We also tested to what extent the predictability of incident potential PASC conditions is affected by different machine learning models. We investigated a range of machine learning models with different complexities, including regularized logistic regression models, gradient boosting machines, and feed-forward deep neural networks. As shown in Extended Data Fig. 2, we observed little difference across the performance of these different models, and the heterogeneous predictability patterns were still observed, i.e., conditions that were difficult to predict in Fig. 2 were still with low predictive performance despite using more complex models.

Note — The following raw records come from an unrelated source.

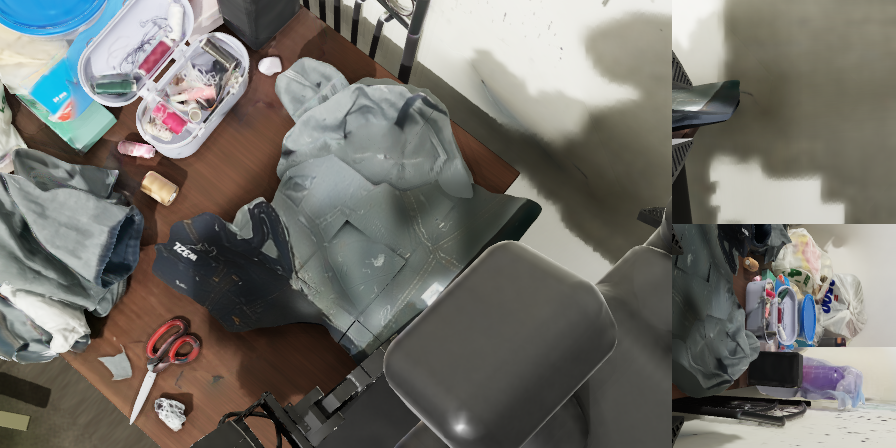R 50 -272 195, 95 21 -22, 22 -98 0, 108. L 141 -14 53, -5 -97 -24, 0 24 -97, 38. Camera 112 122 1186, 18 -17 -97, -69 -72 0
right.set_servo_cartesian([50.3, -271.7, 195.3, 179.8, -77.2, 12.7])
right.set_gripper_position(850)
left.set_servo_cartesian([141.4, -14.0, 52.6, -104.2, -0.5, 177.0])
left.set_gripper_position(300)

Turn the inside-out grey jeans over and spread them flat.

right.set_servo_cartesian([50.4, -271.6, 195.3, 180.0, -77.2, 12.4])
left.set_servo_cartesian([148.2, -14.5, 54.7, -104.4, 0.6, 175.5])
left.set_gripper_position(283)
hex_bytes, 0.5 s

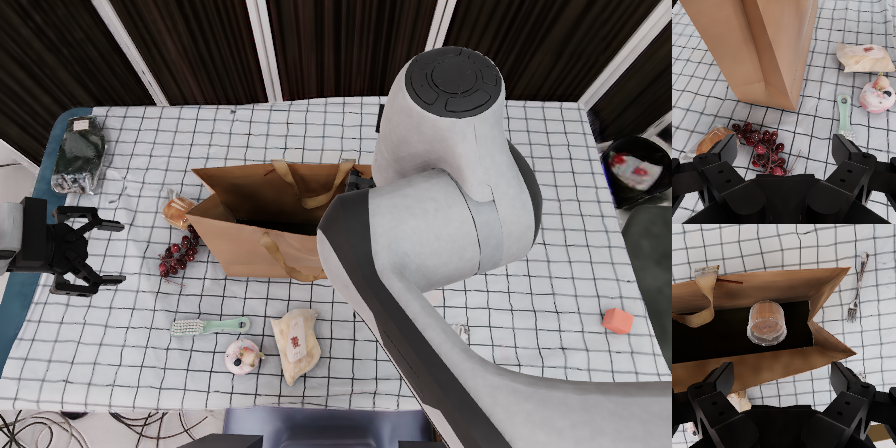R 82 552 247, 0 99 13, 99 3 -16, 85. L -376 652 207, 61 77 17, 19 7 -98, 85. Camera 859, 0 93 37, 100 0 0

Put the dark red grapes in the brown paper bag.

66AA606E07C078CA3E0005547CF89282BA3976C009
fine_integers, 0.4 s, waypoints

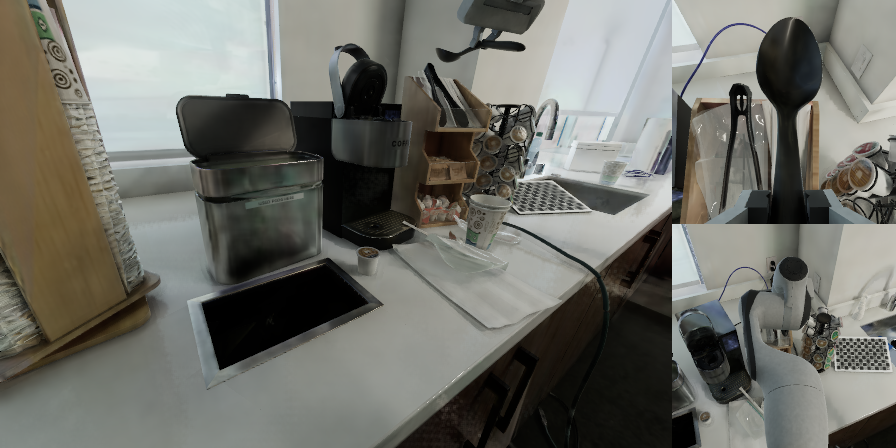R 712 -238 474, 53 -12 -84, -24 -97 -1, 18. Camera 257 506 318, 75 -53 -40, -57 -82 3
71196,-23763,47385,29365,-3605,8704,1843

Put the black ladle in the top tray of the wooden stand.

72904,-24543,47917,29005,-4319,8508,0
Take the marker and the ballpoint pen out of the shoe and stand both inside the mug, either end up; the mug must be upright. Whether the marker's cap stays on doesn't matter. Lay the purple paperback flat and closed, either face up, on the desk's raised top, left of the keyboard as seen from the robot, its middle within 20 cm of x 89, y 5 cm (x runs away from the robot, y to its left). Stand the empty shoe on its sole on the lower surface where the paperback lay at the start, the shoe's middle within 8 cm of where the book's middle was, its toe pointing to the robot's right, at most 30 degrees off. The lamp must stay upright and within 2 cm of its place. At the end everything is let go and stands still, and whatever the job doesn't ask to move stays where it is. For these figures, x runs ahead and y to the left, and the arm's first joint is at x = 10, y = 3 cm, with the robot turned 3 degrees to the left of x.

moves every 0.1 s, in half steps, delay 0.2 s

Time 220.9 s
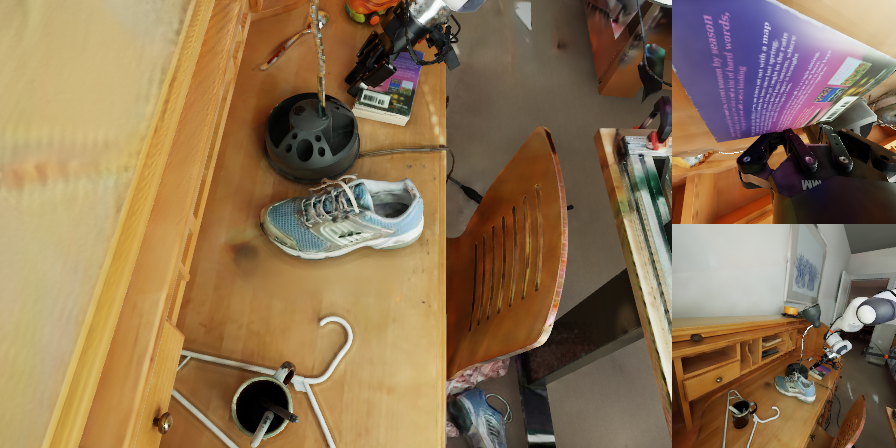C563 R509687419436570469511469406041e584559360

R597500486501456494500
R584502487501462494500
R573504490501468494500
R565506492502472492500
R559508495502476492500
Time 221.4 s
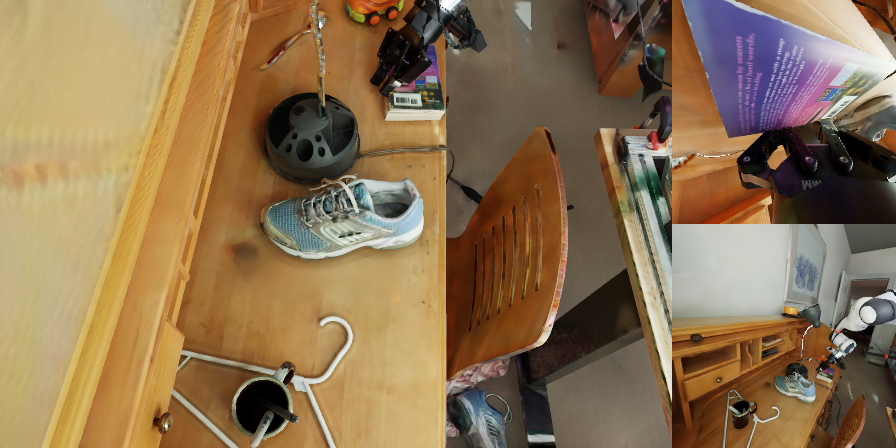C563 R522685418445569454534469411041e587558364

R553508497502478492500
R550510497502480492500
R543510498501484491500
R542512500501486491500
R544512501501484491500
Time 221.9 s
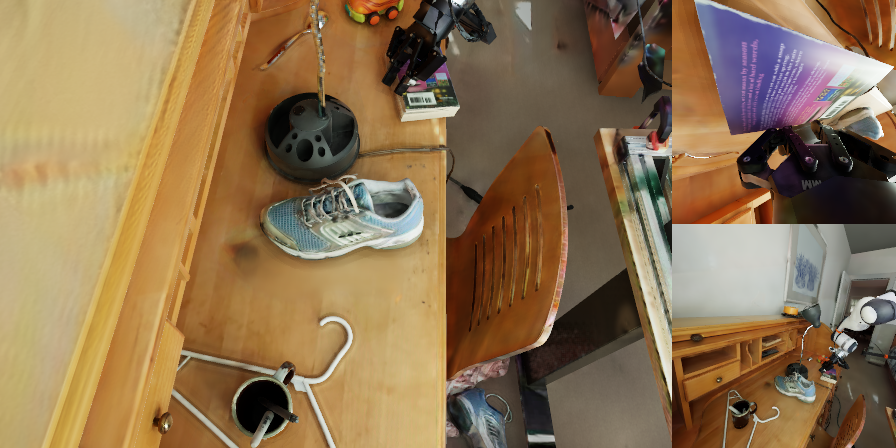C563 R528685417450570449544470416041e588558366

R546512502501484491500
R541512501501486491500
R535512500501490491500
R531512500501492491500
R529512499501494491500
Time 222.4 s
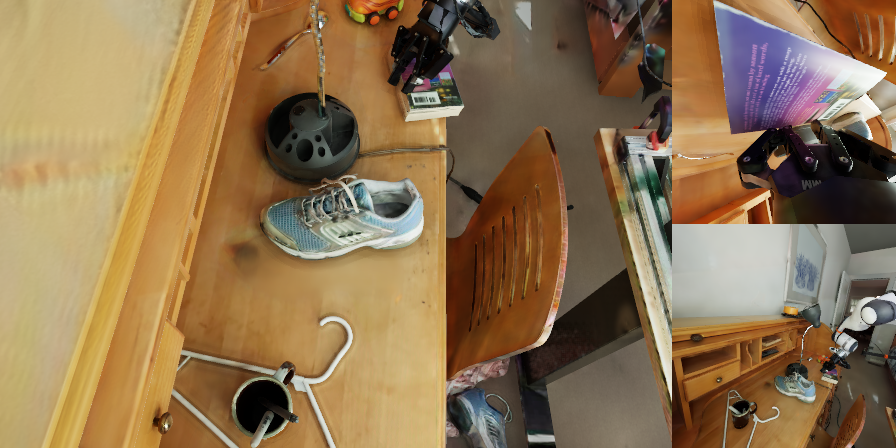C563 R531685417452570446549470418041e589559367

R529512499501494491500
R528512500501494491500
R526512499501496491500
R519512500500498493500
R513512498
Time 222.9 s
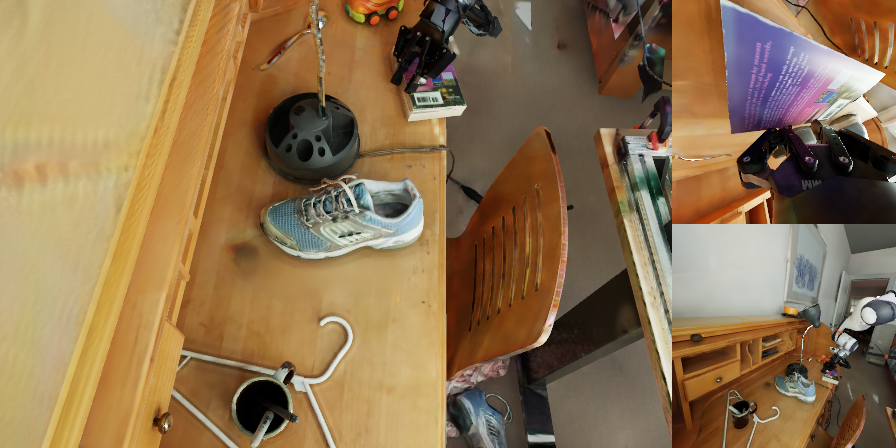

Lastly, we studied if different feature engineering can impact the prediction results of different PASC conditions. Instead of using pre-defined baseline comorbidities, we leveraged a data-driven approach by using the first three digits of ICD-10 codes of all diagnoses and all medications in RxNorm codes at the ingredient level in the baseline period to predict PASC. We reported the predictive performance of different machine learning models using this large set of features in Extended Data Fig. 3, which does not show big differences compared to the performance in Extended Data Fig. 2 or Fig. 2, and the heterogeneous predictability patterns remain the same.